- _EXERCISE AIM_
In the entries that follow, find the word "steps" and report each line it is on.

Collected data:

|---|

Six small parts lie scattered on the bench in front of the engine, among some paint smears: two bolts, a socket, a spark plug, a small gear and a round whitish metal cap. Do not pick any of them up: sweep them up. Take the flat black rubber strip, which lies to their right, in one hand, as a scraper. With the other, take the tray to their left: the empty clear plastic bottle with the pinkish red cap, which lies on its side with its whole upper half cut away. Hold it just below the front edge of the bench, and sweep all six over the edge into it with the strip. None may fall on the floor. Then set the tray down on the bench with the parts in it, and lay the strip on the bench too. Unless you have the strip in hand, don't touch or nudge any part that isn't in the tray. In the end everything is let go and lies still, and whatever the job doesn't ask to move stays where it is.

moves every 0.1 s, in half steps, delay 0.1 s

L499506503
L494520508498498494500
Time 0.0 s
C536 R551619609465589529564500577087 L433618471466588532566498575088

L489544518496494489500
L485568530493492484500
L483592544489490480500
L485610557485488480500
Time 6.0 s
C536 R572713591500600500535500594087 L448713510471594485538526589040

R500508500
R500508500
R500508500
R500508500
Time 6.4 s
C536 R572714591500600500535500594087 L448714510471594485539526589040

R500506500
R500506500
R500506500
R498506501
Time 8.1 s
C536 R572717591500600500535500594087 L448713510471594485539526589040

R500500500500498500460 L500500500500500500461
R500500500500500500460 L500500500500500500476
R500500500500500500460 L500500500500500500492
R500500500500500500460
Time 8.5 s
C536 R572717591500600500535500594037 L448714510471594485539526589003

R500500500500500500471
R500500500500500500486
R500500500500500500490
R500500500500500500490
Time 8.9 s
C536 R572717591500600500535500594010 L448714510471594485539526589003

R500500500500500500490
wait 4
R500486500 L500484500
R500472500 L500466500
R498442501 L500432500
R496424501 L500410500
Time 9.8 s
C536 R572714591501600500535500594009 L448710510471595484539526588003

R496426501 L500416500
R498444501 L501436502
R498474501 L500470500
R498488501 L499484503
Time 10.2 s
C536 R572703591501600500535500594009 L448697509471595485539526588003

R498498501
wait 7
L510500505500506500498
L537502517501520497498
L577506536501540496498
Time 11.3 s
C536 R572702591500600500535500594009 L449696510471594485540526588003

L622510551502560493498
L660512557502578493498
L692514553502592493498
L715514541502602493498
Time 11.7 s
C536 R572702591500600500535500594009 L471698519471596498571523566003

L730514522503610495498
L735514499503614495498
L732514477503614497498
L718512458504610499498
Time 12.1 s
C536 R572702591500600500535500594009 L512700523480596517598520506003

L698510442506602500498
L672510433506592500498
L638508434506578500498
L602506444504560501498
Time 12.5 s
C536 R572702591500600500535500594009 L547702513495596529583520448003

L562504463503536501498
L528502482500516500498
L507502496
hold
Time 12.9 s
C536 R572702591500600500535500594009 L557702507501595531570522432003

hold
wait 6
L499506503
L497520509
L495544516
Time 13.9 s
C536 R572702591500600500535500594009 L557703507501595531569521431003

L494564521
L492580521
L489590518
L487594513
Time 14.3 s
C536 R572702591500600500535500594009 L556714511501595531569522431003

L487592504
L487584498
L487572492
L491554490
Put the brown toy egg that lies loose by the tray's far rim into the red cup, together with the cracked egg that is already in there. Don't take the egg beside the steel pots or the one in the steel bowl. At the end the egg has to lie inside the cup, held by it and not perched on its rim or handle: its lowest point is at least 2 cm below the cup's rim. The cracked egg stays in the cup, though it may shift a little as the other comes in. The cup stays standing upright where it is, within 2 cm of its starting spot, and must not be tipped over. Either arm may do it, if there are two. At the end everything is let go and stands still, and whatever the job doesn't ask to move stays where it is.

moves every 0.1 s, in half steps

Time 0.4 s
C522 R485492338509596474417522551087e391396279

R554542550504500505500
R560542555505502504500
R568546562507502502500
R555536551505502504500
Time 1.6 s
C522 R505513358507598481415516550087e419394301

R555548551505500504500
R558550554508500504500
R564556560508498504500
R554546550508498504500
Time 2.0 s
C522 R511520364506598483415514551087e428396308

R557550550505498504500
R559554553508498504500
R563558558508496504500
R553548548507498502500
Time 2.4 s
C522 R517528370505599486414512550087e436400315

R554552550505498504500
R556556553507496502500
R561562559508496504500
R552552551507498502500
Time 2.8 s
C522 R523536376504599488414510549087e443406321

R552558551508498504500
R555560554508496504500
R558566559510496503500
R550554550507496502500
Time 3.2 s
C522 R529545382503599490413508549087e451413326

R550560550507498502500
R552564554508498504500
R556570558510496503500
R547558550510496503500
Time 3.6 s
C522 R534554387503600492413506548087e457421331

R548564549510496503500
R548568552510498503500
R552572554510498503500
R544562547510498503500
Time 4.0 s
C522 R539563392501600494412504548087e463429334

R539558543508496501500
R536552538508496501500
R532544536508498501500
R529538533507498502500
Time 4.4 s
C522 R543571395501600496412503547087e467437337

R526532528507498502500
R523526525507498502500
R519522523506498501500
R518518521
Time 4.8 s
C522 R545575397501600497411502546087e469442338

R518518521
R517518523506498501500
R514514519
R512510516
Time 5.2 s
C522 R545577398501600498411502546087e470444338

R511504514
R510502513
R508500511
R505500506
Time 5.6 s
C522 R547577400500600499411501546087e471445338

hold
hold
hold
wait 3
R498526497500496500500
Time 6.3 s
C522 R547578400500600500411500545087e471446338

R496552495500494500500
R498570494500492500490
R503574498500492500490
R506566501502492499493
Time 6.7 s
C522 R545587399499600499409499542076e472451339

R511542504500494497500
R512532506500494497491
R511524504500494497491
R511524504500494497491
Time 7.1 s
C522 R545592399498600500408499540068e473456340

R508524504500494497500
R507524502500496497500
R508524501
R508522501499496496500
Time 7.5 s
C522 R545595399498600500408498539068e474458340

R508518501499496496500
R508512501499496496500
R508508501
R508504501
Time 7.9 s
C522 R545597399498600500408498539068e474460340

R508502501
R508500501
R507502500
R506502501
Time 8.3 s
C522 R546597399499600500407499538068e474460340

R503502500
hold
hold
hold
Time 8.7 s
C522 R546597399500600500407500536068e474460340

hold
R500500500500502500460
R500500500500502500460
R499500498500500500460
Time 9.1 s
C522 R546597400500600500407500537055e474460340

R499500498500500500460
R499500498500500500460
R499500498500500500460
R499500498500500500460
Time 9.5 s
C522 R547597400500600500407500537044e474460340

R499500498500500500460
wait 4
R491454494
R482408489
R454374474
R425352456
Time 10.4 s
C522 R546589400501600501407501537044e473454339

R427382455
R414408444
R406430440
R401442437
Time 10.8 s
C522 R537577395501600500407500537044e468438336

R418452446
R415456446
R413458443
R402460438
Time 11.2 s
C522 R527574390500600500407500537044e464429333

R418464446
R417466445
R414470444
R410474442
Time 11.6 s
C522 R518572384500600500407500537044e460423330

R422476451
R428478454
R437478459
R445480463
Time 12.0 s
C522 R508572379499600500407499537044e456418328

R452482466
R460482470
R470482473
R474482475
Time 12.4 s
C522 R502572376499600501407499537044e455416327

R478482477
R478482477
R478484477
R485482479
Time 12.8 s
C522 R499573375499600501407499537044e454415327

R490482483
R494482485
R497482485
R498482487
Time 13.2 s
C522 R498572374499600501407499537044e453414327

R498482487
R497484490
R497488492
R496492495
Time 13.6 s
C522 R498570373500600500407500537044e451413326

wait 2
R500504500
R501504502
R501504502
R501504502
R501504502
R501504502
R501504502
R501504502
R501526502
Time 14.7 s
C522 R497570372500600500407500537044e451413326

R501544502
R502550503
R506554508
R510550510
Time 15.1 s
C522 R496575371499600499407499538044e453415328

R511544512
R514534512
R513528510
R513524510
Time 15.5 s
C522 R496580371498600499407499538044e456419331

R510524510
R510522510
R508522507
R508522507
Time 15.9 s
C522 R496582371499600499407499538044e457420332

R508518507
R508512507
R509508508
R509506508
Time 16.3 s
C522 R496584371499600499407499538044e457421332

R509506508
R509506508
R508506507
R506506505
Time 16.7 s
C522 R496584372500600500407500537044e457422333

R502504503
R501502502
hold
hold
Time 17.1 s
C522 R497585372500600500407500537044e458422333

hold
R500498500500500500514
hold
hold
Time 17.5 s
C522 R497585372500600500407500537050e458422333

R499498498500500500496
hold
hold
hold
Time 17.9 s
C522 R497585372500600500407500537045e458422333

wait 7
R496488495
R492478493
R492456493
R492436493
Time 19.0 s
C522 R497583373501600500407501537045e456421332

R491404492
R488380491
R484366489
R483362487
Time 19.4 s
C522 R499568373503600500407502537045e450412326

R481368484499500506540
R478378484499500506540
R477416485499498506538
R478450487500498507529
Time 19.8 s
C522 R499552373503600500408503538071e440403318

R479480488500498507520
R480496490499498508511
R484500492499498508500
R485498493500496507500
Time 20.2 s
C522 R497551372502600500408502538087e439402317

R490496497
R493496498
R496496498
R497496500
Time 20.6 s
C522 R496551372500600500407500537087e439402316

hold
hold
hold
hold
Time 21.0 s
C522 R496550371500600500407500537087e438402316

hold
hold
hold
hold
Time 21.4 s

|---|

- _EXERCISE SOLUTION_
moves every 0.1 s, in half steps, delay 0.1 s
moves every 0.1 s, in half steps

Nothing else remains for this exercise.